Nasional

Ini Kunci Kesiapsiagaan dalam Tanggap Bencana

Rabu, 31 Juli 2024 | 11:00 WIB

Ini Kunci Kesiapsiagaan dalam Tanggap Bencana

Ilustrasi tanggap bencana. (Foto: LTNNU Batang)

Semarang, NU Online Jateng 

Kepercayaan, kesetaraan, dan aksi lokal merupakan kunci dalam kesiapsiagaan dalam menanggapi bencana dan menghadapi risiko yang ditimbulkan darinya. Hal itu diungkapkan Koordinator Program Health and Water Sanitation Higiene (WASH) dari International Federation of Red Cross and Red Crescent Societies (IFRC) Dwi Handayani dalam webinar bertema "Integrasi Layanan Epidemi atau Pandemi dalam Penanggulangan Bencana" pada Selasa (30/7/2024).


Dwi menegaskan bahwa relawan perlu menyampaikan pesan tepercaya dengan melibatkan aspirasi masyarakat. Setelah itu, relawan harus menggunakan prinsip kesetaraan sampai menjangkau populasi paling rentan seperti ibu hamil, anak, disabilitas dan kelompok akar rumput. Tidak berhenti di situ, relawan juga membutuhkan gerak bersama komunitas lokal sebagai aksi dini dari tingkat terkecil.


Selain itu, ia juga menyampaikan bahwa PMI fokus melakukan pendekatan terhadap masyarakat tentang respon dini peristiwa bencana. Hal tersebut tertuang dalam tiga pandangan kesiapsiagaan epidemi dan pandemi, yakni kesiapan masyarakat, kesiapsiagaan dan respons nasional, serta koordinasi kerja sama kesiapsiagaan pemangku kepentingan utama.


"Dari pandangan itu fokus tentang bagaimana cara menghubungkan ketiganya," jelas Dwi.


Dwi menegaskan bahwa semua elemen masyarakat perlu bersatu untuk menjaga tetap aman, sekarang dan di masa mendatang. Karenanya, IFRC bertugas membekali masyarakat dan petugas tanggap darurat melalui pengenalan ancaman kesehatan masyarakat yang bekerja sama dengan otoritas nasional, sektor swasta, pemimpin agama dan bisnis, serta media.

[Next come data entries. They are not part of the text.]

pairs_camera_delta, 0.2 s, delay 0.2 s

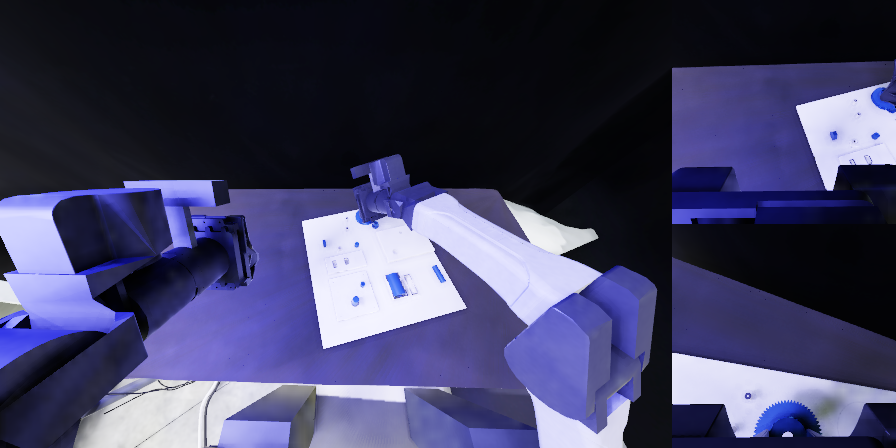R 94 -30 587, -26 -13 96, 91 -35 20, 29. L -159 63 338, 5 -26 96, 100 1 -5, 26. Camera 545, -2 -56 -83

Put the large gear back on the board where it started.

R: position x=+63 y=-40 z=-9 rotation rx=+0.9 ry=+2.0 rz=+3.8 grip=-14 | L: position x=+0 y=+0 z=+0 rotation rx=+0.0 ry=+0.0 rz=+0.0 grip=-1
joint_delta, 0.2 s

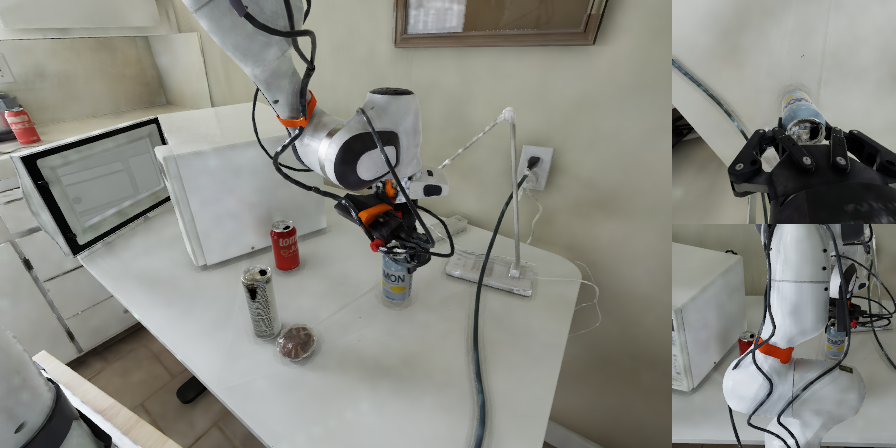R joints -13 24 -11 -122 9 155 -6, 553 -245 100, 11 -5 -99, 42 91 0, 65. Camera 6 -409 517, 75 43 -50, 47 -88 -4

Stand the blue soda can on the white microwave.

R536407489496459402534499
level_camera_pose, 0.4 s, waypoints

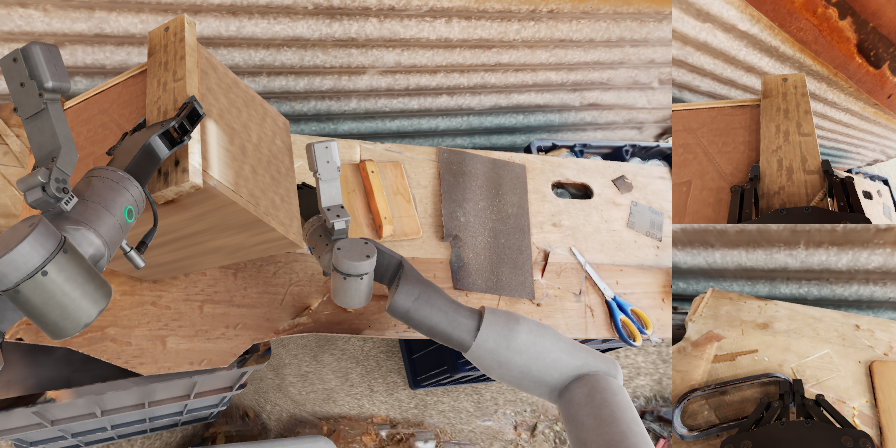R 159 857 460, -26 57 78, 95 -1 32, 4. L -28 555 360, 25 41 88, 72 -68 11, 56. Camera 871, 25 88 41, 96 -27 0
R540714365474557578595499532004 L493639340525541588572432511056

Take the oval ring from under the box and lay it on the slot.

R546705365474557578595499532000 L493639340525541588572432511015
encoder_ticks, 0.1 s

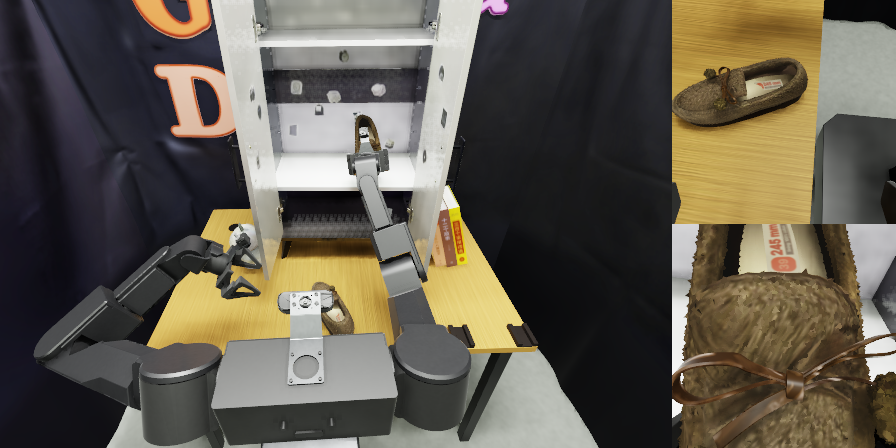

Senada dengan IFRC, Sekretaris Jendral PMI Pusat Abdurrahman Mohammad Fachir mengatakan seluruh elemen harus senantiasa bekerja sama, berkolaborasi serta bersinergi dalam menghendaki ancaman bencana alam maupun bencana akibat manusia. Bahwa kesiapsiagaan dimulai dari informasi terkait potensi sehingga sudah memiliki pendekatan yang melengkapi antar satu sama lain.


"Tidak kalah penting, kesiapsiagaan bencana harus terpenuhi. Dilakukan dengan meningkatkan kapasitas di antaranya kompetensi, alat perlengkapan, hingga kesiapan Sumber Daya Manusia (SDM)," jelas Fachir.


Menurut Fachir, dalam waktu enam jam bencana terjadi, relawan beserta alat perlengkapan sudah harus berada di lokasi. Ia mengatakan masyarakat merupakan target yang dijadikannya sebagai objek sekaligus subjek kemanusiaan.


Oleh karena itu, mereka harus disiapkan melalui edukasi pelatihan kesadaran potensi bencana. Hal tersebut merupakan inti serial webinar bahwa pernyataan persepsi dan menyatukan sikap menjadi upaya mengurangi resiko bencana yang sangat tidak diharapkan terjadi.


Webinar ini merupakan kegiatan dalam rangka memperingati bulan Peringatan Resiko Bencana (PRB) dan 20 tahun tsunami Aceh. Kegiatan ini terselenggara atas kerja sama Palang Merah Indonesia (PMI) berkolaborasi dengan Politeknik Akbara.